El Resurgimiento Global del Sarampión: ¿Amenaza Inminente para la Salud Pública Dominicana?

Con el resurgimiento global del sarampión, la vacunación infantil se vuelve crucial para proteger la salud pública dominicana.
- •El sarampión, antes casi erradicado, resurge globalmente debido a la baja vacunación, la desinformación y la movilidad.
- •La República Dominicana, con su alto flujo turístico y migratorio, es vulnerable a la importación de casos, a pesar de sus históricos programas de vacunación.
- •Se requiere una vigilancia epidemiológica robusta, campañas de concienciación y la acción ciudadana para mantener las altas tasas de vacunación y proteger la salud pública del país y su diáspora.
El sarampión, una enfermedad altamente contagiosa que estuvo a punto de ser erradicada gracias a campañas de vacunación masivas, experimenta un alarmante resurgimiento global. Esta tendencia, verificada y consistente por la Organización Mundial de la Salud (OMS) y la Organización Panamericana de la Salud (OPS), representa un desafío renovado para la salud pública a nivel mundial. Para la República Dominicana y su numerosa diáspora, esta situación no es una estadística lejana, sino una alerta crítica y bien fundamentada que exige vigilancia y acción inmediatas, poniendo a prueba la resiliencia del sistema sanitario nacional.
Este resurgimiento se atribuye a una compleja combinación de factores. Durante décadas, la vacuna triple viral (MMR) logró reducir drásticamente los casos, cimentando la inmunidad colectiva. Sin embargo, en años recientes, la desinformación en redes sociales ha alimentado movimientos antivacunas, minando la confianza pública. A esto se suman las interrupciones en los servicios de salud rutinarios, exacerbadas por crisis como la pandemia de COVID-19 y conflictos armados, que han dificultado el acceso a la inmunización. Con tasas de vacunación global disminuyendo, organismos como la OMS y la OPS han emitido repetidas alertas sobre picos de sarampión incluso en regiones que lo habían declarado eliminado, subrayando la vulnerabilidad de un mundo interconectado.
Para la República Dominicana, la amenaza es particularmente tangible.

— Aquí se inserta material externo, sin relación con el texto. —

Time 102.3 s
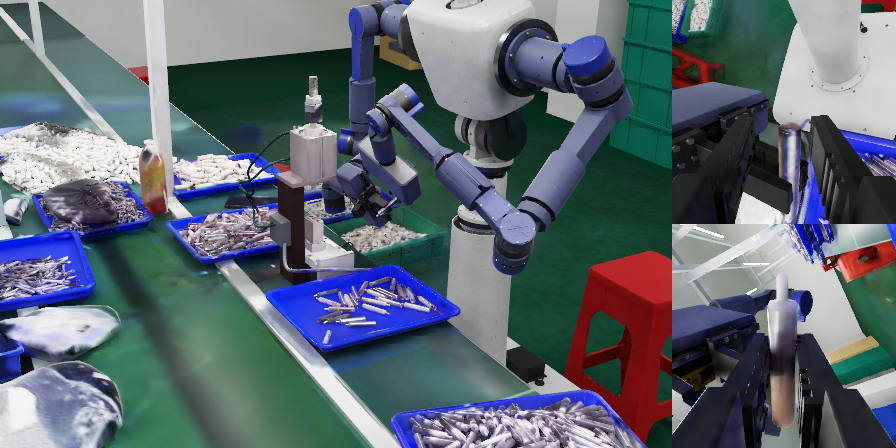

A pesar de contar históricamente con robustos programas de vacunación, la alta movilidad de su población —impulsada por el dinámico sector turístico y los constantes viajes de la diáspora dominicana— incrementa significativamente el riesgo de importación de casos desde zonas con brotes activos. La existencia de focos de baja cobertura vacunal en comunidades específicas dentro del territorio nacional podría facilitar una rápida propagación, sobrecargando los servicios pediátricos y de emergencia y generando un considerable impacto socioeconómico en sectores clave como el turismo. Ante este escenario, el Ministerio de Salud Pública de la República Dominicana juega un papel crucial, debiendo fortalecer la vigilancia epidemiológica y asegurar el acceso universal a la vacuna MMR, mientras se contrarresta activamente la desinformación.
La protección contra el sarampión demanda un compromiso colectivo. Es imperativo que la población, especialmente padres, verifique y complete el esquema de vacunación de sus hijos y que los adultos, sobre todo aquellos con planes de viaje o contacto frecuente con viajeros internacionales, confirmen su estado inmunitario. La diáspora dominicana, con fuertes vínculos transnacionales, tiene una doble responsabilidad: mantenerse al día con sus vacunas en sus países de residencia (como Estados Unidos y Europa, donde también hay repuntes) y evitar convertirse en vectores de transmisión inadvertidos al visitar la isla o regresar a sus hogares. Este resurgimiento global es un recordatorio inequívoco de que las victorias sanitarias no son permanentes y requieren un esfuerzo continuo, informado y mancomunado para preservar la salud pública tanto en el país como entre su diáspora.